Therefore, this study aimed to establish a rat model of PFJOA induced by patella baja using PLS by minimally invasive surgery. The animal model was evaluated at multiple levels, using imaging, histology, and immunohistochemistry including the pathological changes in the cartilage, subchondral bone, and periarticular soft tissue.

Material and Methods

Animals

The experiments were performed on 3-month-old female Sprague-Dawley rats (249.0±6.5 g) (n=24) (Vital River Experimental Animal Technical Co., Ltd., Beijing, China). The rats were housed under standard 12-hour light and dark cycle, with ad libitum access to food and water. All experiments were conducted according to the Animal Research Reporting of in Vivo Experiments (ARRIVE) guidelines [15] and were approved by the institutional Animal Care and Use Committee (Approval No. 2017086).

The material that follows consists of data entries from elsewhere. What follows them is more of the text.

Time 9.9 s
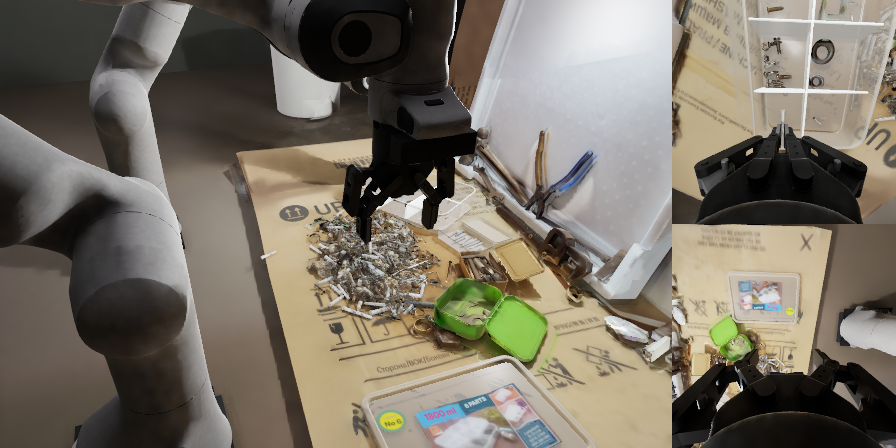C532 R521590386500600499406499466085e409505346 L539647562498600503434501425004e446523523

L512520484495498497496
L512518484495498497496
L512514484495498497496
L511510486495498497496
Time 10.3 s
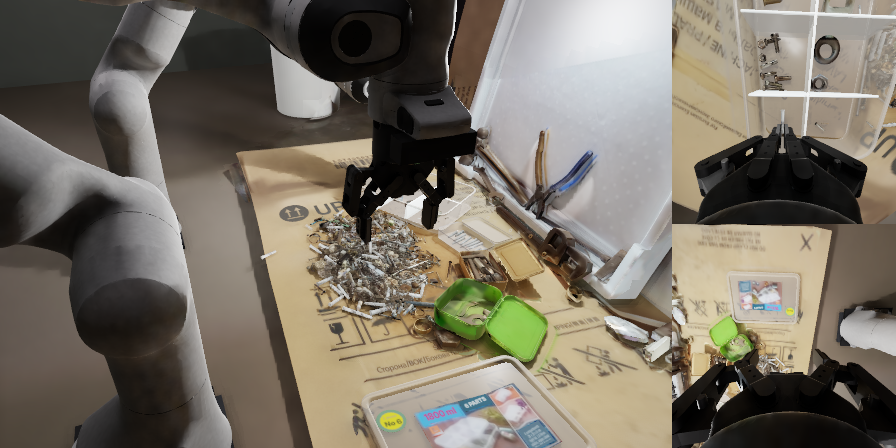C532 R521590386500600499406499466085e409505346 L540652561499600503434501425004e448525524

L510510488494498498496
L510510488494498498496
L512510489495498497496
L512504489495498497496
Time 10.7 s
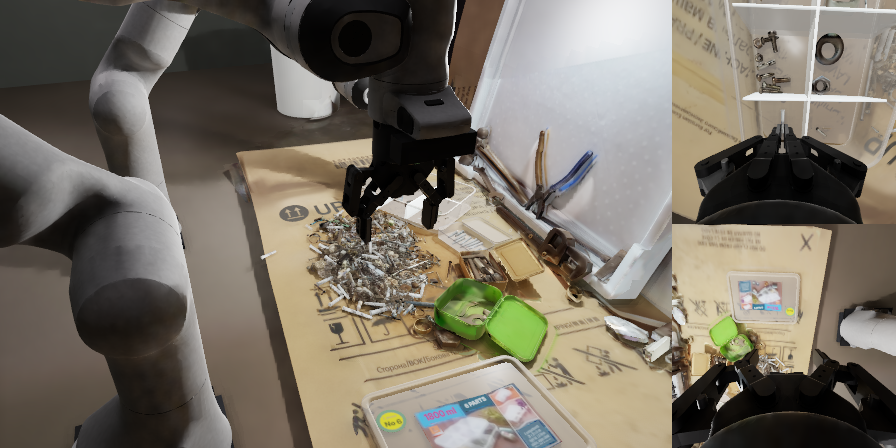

Sprague-Dawley rats (n=24) included a baseline group (n=8) that were euthanized at the beginning of the study, after an X-ray examination. The sham group (n=8), and the patellar ligament shortening (PLS) group (n=8) were euthanized and evaluated at ten weeks. The sample size was determined by sample size calculations with a large effect size of Cohen’s d (1.58) according to a priori power analysis based on bone mineral density (BMD) results (desired power=0.8; α=0.05).

Surgery

The rats were anesthetized by intraperitoneal injection of pentobarbital, and knee surgery was performed (either PLS or sham surgery). Antibiotic prophylaxis with penicillin (150 IU/kg) was administered before and 3 days following surgery. For the performance of PLS, the skin was shaved and disinfected, and the right knee joint was exposed through a medial parapatellar approach with an approximately 1 cm incision from the patella to the tibial tuberosity. Care was taken to ensure that the patellar ligament was separated. A Kirschner wire measuring 7 mm in length and 2 mm diameter was used with 1-0 nylon sutures on the groove at 1 mm medial to both ends and was inserted under the patellar tendon from the medial to lateral region, and the sutures crossed each other at the proximal end of the patellar tendon. The sutures were then passed under both grooves, and the ligature in the patellar ligament was tightened with the knee in a position of maximum extension. Finally, the skin was closed with 3-0 nylon sutures (Figure 1). In the sham surgery rat group, the patellar ligament was left intact and only a skin incision was made, and then closed.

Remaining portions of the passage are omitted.